Pay Attention to Non-Verbal Cues (Yours and Theirs)
Your loved-one’s nonverbal cues can give you insight into how to respond most appropriately. If your loved one is clearly agitated or upset when they ask a question, a gentle, comforting touch and a pause before you respond can often bring them back to a comforted state. If the questioner is smiling and seems wistful, a knowing smile back can make them feel validated even if they aren’t making much sense. Your loved one will remember your own non-verbal cues better than your words.
When Honesty is NOT the Best Policy
Most experts agree that when someone with memory loss asks a question where the answer could cause distress, honest answers may not be the way to go.

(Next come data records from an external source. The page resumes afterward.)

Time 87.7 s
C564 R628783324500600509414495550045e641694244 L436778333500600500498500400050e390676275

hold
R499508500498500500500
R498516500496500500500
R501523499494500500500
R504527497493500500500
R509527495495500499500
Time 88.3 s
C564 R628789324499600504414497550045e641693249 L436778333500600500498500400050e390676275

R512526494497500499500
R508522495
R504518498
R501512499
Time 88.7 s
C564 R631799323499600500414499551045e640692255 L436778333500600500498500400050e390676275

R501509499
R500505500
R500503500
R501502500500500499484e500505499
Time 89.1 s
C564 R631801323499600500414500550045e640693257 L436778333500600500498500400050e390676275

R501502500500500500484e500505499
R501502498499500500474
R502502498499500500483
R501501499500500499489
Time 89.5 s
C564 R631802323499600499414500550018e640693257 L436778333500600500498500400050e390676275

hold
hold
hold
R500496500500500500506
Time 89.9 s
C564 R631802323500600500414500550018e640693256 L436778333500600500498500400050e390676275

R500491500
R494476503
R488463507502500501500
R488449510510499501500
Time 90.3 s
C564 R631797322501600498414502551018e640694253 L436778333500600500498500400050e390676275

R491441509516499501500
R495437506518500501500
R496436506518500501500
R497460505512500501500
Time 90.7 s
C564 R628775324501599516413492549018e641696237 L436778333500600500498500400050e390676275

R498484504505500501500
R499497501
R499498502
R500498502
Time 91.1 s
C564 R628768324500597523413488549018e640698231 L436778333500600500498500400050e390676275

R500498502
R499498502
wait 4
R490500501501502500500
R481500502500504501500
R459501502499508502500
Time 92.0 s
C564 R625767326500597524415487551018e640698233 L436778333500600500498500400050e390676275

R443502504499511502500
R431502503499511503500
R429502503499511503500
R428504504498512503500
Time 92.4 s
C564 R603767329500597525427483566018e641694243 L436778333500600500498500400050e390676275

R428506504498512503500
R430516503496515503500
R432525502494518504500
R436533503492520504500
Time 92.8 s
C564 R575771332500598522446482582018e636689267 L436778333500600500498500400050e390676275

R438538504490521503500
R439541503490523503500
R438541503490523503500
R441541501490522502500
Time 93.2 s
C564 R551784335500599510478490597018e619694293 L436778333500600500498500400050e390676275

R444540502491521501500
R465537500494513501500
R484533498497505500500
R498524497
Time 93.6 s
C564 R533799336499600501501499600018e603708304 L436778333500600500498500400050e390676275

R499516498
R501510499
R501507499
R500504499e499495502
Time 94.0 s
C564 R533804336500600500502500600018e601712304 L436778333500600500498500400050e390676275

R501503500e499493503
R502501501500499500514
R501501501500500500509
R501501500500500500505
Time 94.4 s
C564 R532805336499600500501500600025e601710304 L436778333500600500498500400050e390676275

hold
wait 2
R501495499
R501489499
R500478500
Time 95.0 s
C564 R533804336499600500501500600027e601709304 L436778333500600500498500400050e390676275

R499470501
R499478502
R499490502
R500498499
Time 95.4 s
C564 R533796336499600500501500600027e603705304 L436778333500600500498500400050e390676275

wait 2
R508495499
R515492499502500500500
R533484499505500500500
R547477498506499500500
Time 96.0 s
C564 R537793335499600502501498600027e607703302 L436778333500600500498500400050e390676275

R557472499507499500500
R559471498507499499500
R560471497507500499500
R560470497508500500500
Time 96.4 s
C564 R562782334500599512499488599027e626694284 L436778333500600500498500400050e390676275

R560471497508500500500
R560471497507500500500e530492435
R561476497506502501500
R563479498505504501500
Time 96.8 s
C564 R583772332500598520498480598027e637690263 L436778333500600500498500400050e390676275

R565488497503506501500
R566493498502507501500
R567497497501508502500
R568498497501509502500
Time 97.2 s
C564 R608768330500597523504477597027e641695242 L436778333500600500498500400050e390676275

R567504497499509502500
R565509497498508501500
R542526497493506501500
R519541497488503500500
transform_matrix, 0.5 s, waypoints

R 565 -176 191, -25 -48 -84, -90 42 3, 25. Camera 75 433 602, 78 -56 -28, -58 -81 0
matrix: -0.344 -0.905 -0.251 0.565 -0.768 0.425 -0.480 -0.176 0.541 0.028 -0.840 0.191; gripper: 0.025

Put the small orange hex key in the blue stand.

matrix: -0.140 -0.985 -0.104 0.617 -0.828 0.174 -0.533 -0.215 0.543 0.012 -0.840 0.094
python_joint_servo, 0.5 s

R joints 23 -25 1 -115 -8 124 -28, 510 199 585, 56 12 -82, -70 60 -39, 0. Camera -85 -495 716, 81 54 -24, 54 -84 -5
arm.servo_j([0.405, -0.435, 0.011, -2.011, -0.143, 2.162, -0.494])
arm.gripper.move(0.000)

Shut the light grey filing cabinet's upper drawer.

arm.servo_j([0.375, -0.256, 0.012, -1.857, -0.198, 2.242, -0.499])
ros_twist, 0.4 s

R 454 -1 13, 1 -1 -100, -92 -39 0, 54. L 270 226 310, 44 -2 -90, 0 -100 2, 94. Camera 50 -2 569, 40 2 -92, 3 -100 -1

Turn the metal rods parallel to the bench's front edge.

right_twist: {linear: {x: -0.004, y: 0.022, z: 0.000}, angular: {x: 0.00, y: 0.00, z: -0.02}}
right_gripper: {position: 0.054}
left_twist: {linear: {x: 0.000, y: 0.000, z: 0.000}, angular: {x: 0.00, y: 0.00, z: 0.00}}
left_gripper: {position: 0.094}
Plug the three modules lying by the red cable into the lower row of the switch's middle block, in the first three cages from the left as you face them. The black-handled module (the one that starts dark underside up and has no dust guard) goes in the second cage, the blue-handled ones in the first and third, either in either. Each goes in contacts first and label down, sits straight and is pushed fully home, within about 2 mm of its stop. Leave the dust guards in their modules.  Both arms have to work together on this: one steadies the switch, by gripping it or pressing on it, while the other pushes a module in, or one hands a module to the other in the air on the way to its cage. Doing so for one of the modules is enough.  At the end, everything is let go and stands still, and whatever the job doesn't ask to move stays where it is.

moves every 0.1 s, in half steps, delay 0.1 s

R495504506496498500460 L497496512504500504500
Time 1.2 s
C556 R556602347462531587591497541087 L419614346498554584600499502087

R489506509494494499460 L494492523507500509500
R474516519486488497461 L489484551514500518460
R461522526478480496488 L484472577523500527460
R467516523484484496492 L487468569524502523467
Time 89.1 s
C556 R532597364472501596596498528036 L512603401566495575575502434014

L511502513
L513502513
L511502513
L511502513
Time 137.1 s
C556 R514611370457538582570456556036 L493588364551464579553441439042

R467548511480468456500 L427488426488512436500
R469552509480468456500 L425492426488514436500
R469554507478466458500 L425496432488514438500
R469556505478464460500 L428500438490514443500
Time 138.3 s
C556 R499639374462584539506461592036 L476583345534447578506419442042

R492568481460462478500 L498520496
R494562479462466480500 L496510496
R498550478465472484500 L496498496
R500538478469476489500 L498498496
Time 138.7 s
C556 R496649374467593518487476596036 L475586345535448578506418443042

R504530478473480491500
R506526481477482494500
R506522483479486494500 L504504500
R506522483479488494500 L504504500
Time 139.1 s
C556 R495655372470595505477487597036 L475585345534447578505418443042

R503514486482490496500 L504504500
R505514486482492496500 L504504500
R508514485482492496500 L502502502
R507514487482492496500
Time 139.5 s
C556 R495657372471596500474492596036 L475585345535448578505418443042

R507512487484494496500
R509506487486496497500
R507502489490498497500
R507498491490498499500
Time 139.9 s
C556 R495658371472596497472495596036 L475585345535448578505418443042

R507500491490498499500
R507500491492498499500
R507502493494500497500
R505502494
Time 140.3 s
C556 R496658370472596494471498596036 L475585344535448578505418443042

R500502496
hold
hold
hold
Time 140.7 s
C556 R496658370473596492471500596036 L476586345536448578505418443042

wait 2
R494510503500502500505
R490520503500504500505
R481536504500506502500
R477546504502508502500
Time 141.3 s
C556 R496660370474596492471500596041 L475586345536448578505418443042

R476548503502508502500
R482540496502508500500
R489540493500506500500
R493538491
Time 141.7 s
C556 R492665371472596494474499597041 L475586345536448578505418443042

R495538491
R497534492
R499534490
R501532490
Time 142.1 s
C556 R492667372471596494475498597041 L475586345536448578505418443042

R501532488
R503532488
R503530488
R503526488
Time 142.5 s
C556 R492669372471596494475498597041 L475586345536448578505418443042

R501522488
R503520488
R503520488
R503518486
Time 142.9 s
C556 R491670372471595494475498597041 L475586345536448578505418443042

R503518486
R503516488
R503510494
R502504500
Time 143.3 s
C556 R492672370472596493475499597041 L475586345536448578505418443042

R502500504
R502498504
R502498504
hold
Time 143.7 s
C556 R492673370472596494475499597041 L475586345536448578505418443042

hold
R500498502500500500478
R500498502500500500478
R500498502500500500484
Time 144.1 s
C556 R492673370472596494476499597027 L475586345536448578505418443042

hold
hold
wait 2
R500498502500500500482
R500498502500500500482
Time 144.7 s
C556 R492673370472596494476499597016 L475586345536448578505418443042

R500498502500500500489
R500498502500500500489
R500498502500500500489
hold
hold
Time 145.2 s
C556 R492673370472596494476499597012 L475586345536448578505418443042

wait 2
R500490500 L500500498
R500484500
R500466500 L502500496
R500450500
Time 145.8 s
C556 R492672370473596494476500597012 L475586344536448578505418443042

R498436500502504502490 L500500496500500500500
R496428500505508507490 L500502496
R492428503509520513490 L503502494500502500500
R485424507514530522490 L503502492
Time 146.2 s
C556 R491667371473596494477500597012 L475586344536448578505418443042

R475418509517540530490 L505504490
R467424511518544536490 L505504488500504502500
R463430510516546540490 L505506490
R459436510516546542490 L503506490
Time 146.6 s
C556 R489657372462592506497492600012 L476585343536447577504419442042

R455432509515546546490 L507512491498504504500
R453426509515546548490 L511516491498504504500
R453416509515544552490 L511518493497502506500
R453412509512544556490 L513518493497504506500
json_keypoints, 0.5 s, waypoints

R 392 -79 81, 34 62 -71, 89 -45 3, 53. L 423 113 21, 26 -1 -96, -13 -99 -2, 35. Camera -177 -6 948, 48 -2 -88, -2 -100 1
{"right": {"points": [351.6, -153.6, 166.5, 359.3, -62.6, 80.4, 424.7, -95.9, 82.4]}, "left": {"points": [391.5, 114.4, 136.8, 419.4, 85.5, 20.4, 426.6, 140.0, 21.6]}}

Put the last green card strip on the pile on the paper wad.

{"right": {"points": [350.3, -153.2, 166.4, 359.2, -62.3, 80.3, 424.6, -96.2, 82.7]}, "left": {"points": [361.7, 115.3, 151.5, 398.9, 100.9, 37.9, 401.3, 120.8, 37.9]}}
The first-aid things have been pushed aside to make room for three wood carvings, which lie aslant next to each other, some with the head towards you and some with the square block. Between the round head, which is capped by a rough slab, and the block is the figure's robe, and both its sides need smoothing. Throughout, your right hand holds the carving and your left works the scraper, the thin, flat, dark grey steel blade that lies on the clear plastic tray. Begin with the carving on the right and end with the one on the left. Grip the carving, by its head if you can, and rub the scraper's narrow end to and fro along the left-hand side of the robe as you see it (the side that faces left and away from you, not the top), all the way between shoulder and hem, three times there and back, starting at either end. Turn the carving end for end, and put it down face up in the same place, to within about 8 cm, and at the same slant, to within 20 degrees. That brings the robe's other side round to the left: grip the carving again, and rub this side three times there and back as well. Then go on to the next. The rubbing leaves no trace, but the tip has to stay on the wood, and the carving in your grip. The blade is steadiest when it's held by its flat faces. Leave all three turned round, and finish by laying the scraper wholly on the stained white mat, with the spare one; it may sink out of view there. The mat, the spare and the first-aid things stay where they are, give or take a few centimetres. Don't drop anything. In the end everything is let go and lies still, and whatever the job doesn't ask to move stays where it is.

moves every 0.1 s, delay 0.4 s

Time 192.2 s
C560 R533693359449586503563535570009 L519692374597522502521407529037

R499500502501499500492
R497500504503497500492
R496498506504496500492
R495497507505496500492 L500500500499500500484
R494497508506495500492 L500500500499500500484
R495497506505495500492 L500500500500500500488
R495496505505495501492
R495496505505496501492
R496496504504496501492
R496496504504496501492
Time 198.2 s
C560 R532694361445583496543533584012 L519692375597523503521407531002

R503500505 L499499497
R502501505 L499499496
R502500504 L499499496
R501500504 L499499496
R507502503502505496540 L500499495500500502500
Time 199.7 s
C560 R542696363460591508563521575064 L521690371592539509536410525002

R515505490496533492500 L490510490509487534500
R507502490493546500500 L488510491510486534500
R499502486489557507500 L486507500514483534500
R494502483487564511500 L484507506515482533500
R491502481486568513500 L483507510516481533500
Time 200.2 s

If your loved one asks when their spouse will arrive, and you respond that their spouse is dead, they can experience the pain of loss as if it had just happened. Often these kinds of questions come up repeatedly and so the pain of hearing the truth is frequent. If telling a lie is uncomfortable to you, try skirting the issue instead. “Dad isn’t coming today, mom,” may be all that needs to be said.
Experiment with Different Kinds of Responses
Since everyone’s personality is different, and everyone’s memory loss experience is different, you may need to try different tactics to see which one works best for your loved one. Changing the subject outright might be annoying or insulting to one person and a perfect solution for another.
The most important thing to do when confronted with difficult and awkward questions from your loved one with dementia is to remain calm and show empathy.